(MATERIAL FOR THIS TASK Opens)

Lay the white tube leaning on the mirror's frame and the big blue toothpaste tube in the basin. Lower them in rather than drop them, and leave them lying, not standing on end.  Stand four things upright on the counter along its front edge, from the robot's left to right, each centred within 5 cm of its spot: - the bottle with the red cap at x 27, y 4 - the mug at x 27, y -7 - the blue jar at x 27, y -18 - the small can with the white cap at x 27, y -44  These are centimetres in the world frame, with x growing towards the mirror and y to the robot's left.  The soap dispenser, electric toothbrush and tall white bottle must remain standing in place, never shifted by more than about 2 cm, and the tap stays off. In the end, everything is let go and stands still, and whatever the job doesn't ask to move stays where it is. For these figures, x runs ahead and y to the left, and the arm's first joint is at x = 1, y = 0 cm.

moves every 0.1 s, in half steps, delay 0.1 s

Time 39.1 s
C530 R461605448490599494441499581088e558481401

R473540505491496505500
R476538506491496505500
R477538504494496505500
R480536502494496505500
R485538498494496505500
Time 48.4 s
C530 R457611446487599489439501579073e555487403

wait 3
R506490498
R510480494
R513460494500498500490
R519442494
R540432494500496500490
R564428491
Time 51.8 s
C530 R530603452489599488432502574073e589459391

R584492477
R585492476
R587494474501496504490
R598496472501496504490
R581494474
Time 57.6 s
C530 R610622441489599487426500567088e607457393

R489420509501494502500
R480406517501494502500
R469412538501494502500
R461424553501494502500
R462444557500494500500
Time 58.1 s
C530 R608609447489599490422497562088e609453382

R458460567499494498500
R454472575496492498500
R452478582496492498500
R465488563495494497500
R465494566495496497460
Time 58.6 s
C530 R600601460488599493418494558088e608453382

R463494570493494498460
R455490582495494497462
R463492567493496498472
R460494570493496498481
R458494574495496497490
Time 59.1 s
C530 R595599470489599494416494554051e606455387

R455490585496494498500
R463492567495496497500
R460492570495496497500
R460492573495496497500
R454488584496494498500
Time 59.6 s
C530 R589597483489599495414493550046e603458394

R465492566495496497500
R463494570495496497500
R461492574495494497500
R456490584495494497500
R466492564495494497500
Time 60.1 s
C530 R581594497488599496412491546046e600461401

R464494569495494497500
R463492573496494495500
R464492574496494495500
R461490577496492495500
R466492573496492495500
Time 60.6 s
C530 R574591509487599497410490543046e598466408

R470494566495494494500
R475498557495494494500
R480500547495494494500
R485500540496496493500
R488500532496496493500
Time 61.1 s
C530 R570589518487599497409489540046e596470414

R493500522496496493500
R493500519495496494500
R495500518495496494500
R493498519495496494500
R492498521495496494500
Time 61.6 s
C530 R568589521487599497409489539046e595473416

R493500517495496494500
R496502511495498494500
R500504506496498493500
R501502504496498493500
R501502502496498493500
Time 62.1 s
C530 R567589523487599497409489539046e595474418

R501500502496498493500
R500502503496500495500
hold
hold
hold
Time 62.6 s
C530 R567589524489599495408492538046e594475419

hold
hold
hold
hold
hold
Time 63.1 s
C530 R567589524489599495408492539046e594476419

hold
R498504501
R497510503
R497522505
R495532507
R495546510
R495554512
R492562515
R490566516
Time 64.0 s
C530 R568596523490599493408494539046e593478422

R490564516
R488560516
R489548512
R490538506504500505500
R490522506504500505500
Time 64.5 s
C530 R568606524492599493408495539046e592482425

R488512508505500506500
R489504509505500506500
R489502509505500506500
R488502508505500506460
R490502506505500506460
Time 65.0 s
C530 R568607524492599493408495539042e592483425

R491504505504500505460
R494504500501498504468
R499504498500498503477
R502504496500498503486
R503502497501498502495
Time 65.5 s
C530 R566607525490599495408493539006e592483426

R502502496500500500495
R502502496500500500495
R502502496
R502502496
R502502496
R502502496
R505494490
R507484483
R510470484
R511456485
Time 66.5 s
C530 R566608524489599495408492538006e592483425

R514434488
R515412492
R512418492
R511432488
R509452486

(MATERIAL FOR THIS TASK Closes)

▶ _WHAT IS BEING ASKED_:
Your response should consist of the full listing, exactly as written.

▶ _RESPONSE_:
Lay the white tube leaning on the mirror's frame and the big blue toothpaste tube in the basin. Lower them in rather than drop them, and leave them lying, not standing on end.  Stand four things upright on the counter along its front edge, from the robot's left to right, each centred within 5 cm of its spot: - the bottle with the red cap at x 27, y 4 - the mug at x 27, y -7 - the blue jar at x 27, y -18 - the small can with the white cap at x 27, y -44  These are centimetres in the world frame, with x growing towards the mirror and y to the robot's left.  The soap dispenser, electric toothbrush and tall white bottle must remain standing in place, never shifted by more than about 2 cm, and the tap stays off. In the end, everything is let go and stands still, and whatever the job doesn't ask to move stays where it is. For these figures, x runs ahead and y to the left, and the arm's first joint is at x = 1, y = 0 cm.

moves every 0.1 s, in half steps, delay 0.1 s

Time 39.1 s
C530 R461605448490599494441499581088e558481401

R473540505491496505500
R476538506491496505500
R477538504494496505500
R480536502494496505500
R485538498494496505500
Time 48.4 s
C530 R457611446487599489439501579073e555487403

wait 3
R506490498
R510480494
R513460494500498500490
R519442494
R540432494500496500490
R564428491
Time 51.8 s
C530 R530603452489599488432502574073e589459391

R584492477
R585492476
R587494474501496504490
R598496472501496504490
R581494474
Time 57.6 s
C530 R610622441489599487426500567088e607457393

R489420509501494502500
R480406517501494502500
R469412538501494502500
R461424553501494502500
R462444557500494500500
Time 58.1 s
C530 R608609447489599490422497562088e609453382

R458460567499494498500
R454472575496492498500
R452478582496492498500
R465488563495494497500
R465494566495496497460
Time 58.6 s
C530 R600601460488599493418494558088e608453382

R463494570493494498460
R455490582495494497462
R463492567493496498472
R460494570493496498481
R458494574495496497490
Time 59.1 s
C530 R595599470489599494416494554051e606455387

R455490585496494498500
R463492567495496497500
R460492570495496497500
R460492573495496497500
R454488584496494498500
Time 59.6 s
C530 R589597483489599495414493550046e603458394

R465492566495496497500
R463494570495496497500
R461492574495494497500
R456490584495494497500
R466492564495494497500
Time 60.1 s
C530 R581594497488599496412491546046e600461401

R464494569495494497500
R463492573496494495500
R464492574496494495500
R461490577496492495500
R466492573496492495500
Time 60.6 s
C530 R574591509487599497410490543046e598466408

R470494566495494494500
R475498557495494494500
R480500547495494494500
R485500540496496493500
R488500532496496493500
Time 61.1 s
C530 R570589518487599497409489540046e596470414

R493500522496496493500
R493500519495496494500
R495500518495496494500
R493498519495496494500
R492498521495496494500
Time 61.6 s
C530 R568589521487599497409489539046e595473416

R493500517495496494500
R496502511495498494500
R500504506496498493500
R501502504496498493500
R501502502496498493500
Time 62.1 s
C530 R567589523487599497409489539046e595474418

R501500502496498493500
R500502503496500495500
hold
hold
hold
Time 62.6 s
C530 R567589524489599495408492538046e594475419

hold
hold
hold
hold
hold
Time 63.1 s
C530 R567589524489599495408492539046e594476419

hold
R498504501
R497510503
R497522505
R495532507
R495546510
R495554512
R492562515
R490566516
Time 64.0 s
C530 R568596523490599493408494539046e593478422

R490564516
R488560516
R489548512
R490538506504500505500
R490522506504500505500
Time 64.5 s
C530 R568606524492599493408495539046e592482425

R488512508505500506500
R489504509505500506500
R489502509505500506500
R488502508505500506460
R490502506505500506460
Time 65.0 s
C530 R568607524492599493408495539042e592483425

R491504505504500505460
R494504500501498504468
R499504498500498503477
R502504496500498503486
R503502497501498502495
Time 65.5 s
C530 R566607525490599495408493539006e592483426

R502502496500500500495
R502502496500500500495
R502502496
R502502496
R502502496
R502502496
R505494490
R507484483
R510470484
R511456485
Time 66.5 s
C530 R566608524489599495408492538006e592483425

R514434488
R515412492
R512418492
R511432488
R509452486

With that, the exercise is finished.